Frigate config file /config/config.yaml
:
go2rtc:
streams:
my-rtsp-camera: # <- for RTSP streams
- rtsp://username:[email protected]:554//h264Preview_01_main # <- stream which supports video & aac audio
- ffmpeg:rtsp_cam#audio=opus # <- copy of the stream which transcodes audio to the missing codec (usually will be opus)
cameras:
my-rtsp-camera:
ffmpeg:
hwaccel_args: preset-nvidia-h264
inputs:
- path: rtsp://127.0.0.1:8554/my-rtsp-camera
roles:
- detect
- record
detect:
width: 2560
height: 1440
record:
enabled: true
retain:
days: 7
mode: motion
events:
retain:
default: 14
mode: active_objects
mqtt:
host: mqtt.server.com
detectors:
tensorrt:
type: tensorrt
device: 0 #This is the default, select the first GPU
model:
input_tensor: nchw
input_pixel_format: rgb
width: 320
height: 320
You do not need to download a model. It will automatically configure and build the model that we specified in YOLO_MODELS
environment variable.
$ docker compose up
...
frigate | Creating yolov7-320.cfg and yolov7-320.weights
frigate |
frigate | Done.
frigate | 2024-10-28 04:42:40.009374904 [INFO] Starting go2rtc healthcheck service...
frigate |
frigate | Generating yolov7-320.trt. This may take a few minutes.
...
It will complete generating the model and start Frigate service in a few minutes.
Check GPU Usage
We can see that GPU is used for object detector:

We can also check which processes are being run by the GPU:
Attention: Due to docker limitations nvidia-smi
does not show any process in the LXC or docker containers.
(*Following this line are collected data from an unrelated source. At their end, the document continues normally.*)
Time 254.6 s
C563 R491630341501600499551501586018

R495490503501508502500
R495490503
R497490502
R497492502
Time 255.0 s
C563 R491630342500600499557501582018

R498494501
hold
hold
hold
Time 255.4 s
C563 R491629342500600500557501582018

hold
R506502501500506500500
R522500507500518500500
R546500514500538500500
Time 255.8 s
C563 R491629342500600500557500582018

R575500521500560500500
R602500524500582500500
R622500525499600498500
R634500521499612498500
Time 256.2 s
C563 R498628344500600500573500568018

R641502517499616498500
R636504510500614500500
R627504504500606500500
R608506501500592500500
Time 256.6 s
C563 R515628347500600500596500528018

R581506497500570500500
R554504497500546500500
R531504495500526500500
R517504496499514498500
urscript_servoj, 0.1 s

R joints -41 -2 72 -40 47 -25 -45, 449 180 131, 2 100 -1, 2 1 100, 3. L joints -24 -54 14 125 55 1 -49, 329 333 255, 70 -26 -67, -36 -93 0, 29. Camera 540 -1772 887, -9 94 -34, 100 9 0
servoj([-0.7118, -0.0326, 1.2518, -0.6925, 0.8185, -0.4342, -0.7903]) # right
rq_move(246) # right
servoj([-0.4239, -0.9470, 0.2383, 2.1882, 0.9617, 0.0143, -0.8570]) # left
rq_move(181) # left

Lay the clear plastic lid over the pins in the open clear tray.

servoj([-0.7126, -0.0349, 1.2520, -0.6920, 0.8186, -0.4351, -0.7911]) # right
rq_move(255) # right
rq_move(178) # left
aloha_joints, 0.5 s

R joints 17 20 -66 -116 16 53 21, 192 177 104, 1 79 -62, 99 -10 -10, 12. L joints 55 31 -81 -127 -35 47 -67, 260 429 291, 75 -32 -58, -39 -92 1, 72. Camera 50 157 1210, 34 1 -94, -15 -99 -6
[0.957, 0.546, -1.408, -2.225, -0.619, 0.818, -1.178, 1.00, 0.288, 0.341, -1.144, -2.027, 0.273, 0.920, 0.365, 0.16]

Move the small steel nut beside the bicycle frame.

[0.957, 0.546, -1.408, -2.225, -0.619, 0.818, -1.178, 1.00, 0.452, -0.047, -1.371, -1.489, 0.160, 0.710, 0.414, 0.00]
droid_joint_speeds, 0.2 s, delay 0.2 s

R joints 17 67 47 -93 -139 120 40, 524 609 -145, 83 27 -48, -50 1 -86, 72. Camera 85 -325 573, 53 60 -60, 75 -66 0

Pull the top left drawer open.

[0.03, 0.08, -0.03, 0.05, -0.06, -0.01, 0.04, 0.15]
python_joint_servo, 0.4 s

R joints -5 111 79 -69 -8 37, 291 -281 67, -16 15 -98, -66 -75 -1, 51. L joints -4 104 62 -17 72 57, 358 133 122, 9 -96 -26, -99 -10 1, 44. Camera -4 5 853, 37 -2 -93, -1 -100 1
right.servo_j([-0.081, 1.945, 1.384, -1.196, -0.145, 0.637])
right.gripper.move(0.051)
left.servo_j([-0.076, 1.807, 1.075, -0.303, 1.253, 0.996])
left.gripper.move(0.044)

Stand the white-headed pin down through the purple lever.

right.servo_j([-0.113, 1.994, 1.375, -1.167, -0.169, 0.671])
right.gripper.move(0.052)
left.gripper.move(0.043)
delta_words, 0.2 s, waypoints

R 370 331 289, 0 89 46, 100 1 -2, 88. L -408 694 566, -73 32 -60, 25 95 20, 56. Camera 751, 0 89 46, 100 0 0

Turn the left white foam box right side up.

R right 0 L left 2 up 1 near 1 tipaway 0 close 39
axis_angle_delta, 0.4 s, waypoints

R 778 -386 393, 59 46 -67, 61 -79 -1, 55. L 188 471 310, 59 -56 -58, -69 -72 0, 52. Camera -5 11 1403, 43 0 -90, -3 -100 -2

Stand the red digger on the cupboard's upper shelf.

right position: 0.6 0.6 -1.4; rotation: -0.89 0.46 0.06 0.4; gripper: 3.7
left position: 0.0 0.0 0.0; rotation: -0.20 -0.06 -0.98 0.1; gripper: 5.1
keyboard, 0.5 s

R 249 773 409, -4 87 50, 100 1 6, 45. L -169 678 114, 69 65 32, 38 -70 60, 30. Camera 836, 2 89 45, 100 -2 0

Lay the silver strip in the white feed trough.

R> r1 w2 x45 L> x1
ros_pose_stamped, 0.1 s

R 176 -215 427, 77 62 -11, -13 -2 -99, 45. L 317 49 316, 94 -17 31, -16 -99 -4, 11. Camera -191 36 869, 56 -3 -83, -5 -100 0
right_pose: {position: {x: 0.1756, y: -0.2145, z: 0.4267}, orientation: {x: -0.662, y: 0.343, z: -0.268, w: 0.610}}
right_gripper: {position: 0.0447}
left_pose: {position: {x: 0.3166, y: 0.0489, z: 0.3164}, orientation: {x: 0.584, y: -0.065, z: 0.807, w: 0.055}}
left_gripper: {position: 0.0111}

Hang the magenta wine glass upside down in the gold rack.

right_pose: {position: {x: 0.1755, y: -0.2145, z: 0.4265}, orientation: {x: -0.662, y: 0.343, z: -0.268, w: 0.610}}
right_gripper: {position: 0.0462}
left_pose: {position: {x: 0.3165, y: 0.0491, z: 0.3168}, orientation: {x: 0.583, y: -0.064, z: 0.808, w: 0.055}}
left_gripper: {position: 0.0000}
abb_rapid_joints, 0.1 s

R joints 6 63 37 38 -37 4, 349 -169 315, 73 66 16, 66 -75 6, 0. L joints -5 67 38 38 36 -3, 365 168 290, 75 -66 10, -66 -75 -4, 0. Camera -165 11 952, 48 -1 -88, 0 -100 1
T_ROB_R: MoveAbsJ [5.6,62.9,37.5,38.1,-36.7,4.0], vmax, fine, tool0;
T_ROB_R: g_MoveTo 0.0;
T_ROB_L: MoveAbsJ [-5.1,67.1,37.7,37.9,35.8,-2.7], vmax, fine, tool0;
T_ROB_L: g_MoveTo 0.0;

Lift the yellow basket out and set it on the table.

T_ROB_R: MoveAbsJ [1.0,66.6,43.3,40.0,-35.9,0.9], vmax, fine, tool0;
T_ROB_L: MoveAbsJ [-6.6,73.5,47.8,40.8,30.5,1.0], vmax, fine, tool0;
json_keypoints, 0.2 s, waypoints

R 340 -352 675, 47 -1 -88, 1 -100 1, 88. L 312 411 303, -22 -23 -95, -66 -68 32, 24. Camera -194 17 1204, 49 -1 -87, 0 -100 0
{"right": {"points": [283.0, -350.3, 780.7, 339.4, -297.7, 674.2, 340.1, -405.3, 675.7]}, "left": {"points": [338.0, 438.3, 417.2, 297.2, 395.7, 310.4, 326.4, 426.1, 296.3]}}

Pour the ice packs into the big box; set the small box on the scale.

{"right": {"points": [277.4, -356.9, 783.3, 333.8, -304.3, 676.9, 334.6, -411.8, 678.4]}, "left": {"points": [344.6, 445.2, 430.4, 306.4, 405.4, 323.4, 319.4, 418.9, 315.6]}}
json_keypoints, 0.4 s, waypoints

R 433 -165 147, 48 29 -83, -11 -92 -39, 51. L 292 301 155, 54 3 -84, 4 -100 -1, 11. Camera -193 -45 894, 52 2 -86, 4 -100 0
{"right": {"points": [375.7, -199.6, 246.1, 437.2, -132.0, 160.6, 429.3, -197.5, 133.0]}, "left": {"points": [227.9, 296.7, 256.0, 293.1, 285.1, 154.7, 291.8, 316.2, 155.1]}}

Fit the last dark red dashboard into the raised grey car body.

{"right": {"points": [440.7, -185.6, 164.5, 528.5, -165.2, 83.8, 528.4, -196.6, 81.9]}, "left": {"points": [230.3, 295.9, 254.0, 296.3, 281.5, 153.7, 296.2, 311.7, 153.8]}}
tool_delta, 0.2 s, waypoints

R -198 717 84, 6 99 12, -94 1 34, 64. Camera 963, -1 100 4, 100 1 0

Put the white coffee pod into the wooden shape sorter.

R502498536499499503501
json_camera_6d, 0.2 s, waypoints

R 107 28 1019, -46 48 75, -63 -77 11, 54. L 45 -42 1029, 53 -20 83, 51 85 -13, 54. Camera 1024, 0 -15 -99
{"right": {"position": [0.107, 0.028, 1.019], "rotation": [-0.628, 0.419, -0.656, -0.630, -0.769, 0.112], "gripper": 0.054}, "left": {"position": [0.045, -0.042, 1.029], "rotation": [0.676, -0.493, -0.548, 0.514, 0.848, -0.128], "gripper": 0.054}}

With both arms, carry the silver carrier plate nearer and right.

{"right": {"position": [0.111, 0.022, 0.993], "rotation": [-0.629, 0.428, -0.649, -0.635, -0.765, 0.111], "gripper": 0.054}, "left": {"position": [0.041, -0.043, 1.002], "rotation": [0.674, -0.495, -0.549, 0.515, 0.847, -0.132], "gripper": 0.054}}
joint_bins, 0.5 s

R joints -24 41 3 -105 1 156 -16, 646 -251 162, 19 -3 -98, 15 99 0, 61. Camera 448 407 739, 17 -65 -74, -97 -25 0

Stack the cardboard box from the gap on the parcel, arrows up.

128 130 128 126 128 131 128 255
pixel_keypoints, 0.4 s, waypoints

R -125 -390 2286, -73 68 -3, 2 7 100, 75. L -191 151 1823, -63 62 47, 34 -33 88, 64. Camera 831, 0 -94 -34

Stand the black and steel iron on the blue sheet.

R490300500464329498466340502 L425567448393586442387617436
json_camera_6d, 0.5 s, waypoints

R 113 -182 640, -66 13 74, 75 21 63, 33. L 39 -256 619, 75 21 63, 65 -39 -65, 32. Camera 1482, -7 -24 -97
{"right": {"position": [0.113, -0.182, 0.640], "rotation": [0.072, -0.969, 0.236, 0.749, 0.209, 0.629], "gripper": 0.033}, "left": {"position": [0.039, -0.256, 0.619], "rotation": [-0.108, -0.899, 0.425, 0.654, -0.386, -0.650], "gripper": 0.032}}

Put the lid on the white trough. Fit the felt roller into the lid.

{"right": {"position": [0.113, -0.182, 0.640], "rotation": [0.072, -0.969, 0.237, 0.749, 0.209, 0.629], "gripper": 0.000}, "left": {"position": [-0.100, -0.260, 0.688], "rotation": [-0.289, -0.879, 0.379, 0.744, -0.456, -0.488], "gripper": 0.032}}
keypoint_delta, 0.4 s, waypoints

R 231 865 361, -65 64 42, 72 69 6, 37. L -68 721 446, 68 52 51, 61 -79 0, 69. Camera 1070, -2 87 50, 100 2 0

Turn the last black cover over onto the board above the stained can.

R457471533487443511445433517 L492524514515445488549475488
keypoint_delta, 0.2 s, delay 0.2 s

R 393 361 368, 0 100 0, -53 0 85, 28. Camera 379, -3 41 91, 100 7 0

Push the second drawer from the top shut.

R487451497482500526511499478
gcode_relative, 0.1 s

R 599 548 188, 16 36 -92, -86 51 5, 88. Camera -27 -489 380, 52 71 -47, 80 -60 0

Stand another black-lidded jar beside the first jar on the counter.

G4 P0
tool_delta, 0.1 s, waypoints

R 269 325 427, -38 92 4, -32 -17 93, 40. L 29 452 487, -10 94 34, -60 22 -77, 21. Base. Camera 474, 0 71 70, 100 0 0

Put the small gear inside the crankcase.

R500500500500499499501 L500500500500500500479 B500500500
Fortunately, it works if we run it on the proxmox host. See the issue for details.
# We are in the proxmox host console
$ nvidia-smi
Mon Oct 28 00:12:04 2024
+-----------------------------------------------------------------------------------------+
| NVIDIA-SMI 550.127.05 Driver Version: 550.127.05 CUDA Version: 12.4 |
|-----------------------------------------+------------------------+----------------------+
| GPU Name Persistence-M | Bus-Id Disp.A | Volatile Uncorr. ECC |
| Fan Temp Perf Pwr:Usage/Cap | Memory-Usage | GPU-Util Compute M. |
| | | MIG M. |
|=========================================+========================+======================|
| 0 NVIDIA GeForce GTX 1070 Off | 00000000:01:00.0 Off | N/A |
| 26% 52C P2 37W / 180W | 653MiB / 8192MiB | 0% Default |
| | | N/A |
+-----------------------------------------+------------------------+----------------------+
+-----------------------------------------------------------------------------------------+
| Processes: |
| GPU GI CI PID Type Process name GPU Memory |
| ID ID Usage |
|=========================================================================================|
| 0 N/A N/A 35963 C frigate.detector.tensorrt 320MiB |
| 0 N/A N/A 36001 C ffmpeg 330MiB |
+-----------------------------------------------------------------------------------------+
Notice that GPU is handling both object detection and H.264 decoding with ffmpeg.